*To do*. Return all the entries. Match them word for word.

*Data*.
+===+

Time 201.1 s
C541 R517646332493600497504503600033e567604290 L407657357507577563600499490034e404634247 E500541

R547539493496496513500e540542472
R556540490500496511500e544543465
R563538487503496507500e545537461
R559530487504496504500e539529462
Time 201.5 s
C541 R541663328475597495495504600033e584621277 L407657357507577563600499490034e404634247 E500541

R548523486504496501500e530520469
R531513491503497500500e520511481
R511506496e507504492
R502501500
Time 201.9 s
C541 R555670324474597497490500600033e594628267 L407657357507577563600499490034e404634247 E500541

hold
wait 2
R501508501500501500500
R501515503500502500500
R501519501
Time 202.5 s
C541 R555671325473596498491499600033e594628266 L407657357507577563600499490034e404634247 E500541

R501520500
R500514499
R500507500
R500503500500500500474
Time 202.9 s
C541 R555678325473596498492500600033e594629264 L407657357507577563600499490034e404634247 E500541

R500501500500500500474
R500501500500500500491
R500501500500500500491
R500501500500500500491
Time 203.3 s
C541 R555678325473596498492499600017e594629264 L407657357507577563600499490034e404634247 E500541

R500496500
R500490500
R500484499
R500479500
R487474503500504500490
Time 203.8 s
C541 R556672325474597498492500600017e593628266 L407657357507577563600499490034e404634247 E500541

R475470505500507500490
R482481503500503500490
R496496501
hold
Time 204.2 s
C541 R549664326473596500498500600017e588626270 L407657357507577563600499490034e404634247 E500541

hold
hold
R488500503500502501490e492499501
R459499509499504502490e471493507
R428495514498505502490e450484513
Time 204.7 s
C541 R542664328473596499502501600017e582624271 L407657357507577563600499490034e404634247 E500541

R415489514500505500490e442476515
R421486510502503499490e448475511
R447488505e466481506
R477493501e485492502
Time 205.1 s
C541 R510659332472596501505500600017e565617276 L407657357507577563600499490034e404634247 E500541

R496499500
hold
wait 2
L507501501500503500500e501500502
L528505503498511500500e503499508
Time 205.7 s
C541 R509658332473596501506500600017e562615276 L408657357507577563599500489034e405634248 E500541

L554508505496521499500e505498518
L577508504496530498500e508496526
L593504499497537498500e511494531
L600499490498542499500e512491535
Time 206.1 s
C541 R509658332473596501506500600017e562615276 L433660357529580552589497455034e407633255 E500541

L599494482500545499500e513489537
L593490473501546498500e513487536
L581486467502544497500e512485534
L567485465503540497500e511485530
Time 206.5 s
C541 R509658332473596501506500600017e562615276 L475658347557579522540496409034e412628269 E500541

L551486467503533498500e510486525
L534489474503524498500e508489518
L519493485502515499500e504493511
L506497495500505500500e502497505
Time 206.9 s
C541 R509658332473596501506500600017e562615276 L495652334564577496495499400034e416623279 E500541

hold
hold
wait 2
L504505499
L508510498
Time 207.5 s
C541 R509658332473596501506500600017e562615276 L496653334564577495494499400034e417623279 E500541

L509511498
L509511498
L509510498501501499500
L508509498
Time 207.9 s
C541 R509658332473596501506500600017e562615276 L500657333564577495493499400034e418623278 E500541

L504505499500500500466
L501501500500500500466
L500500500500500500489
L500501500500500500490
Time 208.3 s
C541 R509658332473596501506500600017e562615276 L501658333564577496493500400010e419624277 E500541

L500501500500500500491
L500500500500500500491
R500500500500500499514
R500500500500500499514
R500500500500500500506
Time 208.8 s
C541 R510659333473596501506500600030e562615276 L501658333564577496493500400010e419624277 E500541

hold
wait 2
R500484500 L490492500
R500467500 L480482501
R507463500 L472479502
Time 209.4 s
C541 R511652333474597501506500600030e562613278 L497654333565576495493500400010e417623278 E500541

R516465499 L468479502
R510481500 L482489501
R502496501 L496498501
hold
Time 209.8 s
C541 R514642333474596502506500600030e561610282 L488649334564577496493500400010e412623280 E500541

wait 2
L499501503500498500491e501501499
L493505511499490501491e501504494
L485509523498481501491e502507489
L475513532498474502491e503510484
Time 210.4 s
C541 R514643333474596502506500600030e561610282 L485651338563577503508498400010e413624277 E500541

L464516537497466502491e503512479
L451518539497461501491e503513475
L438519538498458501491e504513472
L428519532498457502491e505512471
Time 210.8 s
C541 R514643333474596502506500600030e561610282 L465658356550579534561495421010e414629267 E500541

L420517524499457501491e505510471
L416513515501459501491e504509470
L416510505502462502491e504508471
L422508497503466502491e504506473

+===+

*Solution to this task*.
Time 201.1 s
C541 R517646332493600497504503600033e567604290 L407657357507577563600499490034e404634247 E500541

R547539493496496513500e540542472
R556540490500496511500e544543465
R563538487503496507500e545537461
R559530487504496504500e539529462
Time 201.5 s
C541 R541663328475597495495504600033e584621277 L407657357507577563600499490034e404634247 E500541

R548523486504496501500e530520469
R531513491503497500500e520511481
R511506496e507504492
R502501500
Time 201.9 s
C541 R555670324474597497490500600033e594628267 L407657357507577563600499490034e404634247 E500541

hold
wait 2
R501508501500501500500
R501515503500502500500
R501519501
Time 202.5 s
C541 R555671325473596498491499600033e594628266 L407657357507577563600499490034e404634247 E500541

R501520500
R500514499
R500507500
R500503500500500500474
Time 202.9 s
C541 R555678325473596498492500600033e594629264 L407657357507577563600499490034e404634247 E500541

R500501500500500500474
R500501500500500500491
R500501500500500500491
R500501500500500500491
Time 203.3 s
C541 R555678325473596498492499600017e594629264 L407657357507577563600499490034e404634247 E500541

R500496500
R500490500
R500484499
R500479500
R487474503500504500490
Time 203.8 s
C541 R556672325474597498492500600017e593628266 L407657357507577563600499490034e404634247 E500541

R475470505500507500490
R482481503500503500490
R496496501
hold
Time 204.2 s
C541 R549664326473596500498500600017e588626270 L407657357507577563600499490034e404634247 E500541

hold
hold
R488500503500502501490e492499501
R459499509499504502490e471493507
R428495514498505502490e450484513
Time 204.7 s
C541 R542664328473596499502501600017e582624271 L407657357507577563600499490034e404634247 E500541

R415489514500505500490e442476515
R421486510502503499490e448475511
R447488505e466481506
R477493501e485492502
Time 205.1 s
C541 R510659332472596501505500600017e565617276 L407657357507577563600499490034e404634247 E500541

R496499500
hold
wait 2
L507501501500503500500e501500502
L528505503498511500500e503499508
Time 205.7 s
C541 R509658332473596501506500600017e562615276 L408657357507577563599500489034e405634248 E500541

L554508505496521499500e505498518
L577508504496530498500e508496526
L593504499497537498500e511494531
L600499490498542499500e512491535
Time 206.1 s
C541 R509658332473596501506500600017e562615276 L433660357529580552589497455034e407633255 E500541

L599494482500545499500e513489537
L593490473501546498500e513487536
L581486467502544497500e512485534
L567485465503540497500e511485530
Time 206.5 s
C541 R509658332473596501506500600017e562615276 L475658347557579522540496409034e412628269 E500541

L551486467503533498500e510486525
L534489474503524498500e508489518
L519493485502515499500e504493511
L506497495500505500500e502497505
Time 206.9 s
C541 R509658332473596501506500600017e562615276 L495652334564577496495499400034e416623279 E500541

hold
hold
wait 2
L504505499
L508510498
Time 207.5 s
C541 R509658332473596501506500600017e562615276 L496653334564577495494499400034e417623279 E500541

L509511498
L509511498
L509510498501501499500
L508509498
Time 207.9 s
C541 R509658332473596501506500600017e562615276 L500657333564577495493499400034e418623278 E500541

L504505499500500500466
L501501500500500500466
L500500500500500500489
L500501500500500500490
Time 208.3 s
C541 R509658332473596501506500600017e562615276 L501658333564577496493500400010e419624277 E500541

L500501500500500500491
L500500500500500500491
R500500500500500499514
R500500500500500499514
R500500500500500500506
Time 208.8 s
C541 R510659333473596501506500600030e562615276 L501658333564577496493500400010e419624277 E500541

hold
wait 2
R500484500 L490492500
R500467500 L480482501
R507463500 L472479502
Time 209.4 s
C541 R511652333474597501506500600030e562613278 L497654333565576495493500400010e417623278 E500541

R516465499 L468479502
R510481500 L482489501
R502496501 L496498501
hold
Time 209.8 s
C541 R514642333474596502506500600030e561610282 L488649334564577496493500400010e412623280 E500541

wait 2
L499501503500498500491e501501499
L493505511499490501491e501504494
L485509523498481501491e502507489
L475513532498474502491e503510484
Time 210.4 s
C541 R514643333474596502506500600030e561610282 L485651338563577503508498400010e413624277 E500541

L464516537497466502491e503512479
L451518539497461501491e503513475
L438519538498458501491e504513472
L428519532498457502491e505512471
Time 210.8 s
C541 R514643333474596502506500600030e561610282 L465658356550579534561495421010e414629267 E500541

L420517524499457501491e505510471
L416513515501459501491e504509470
L416510505502462502491e504508471
L422508497503466502491e504506473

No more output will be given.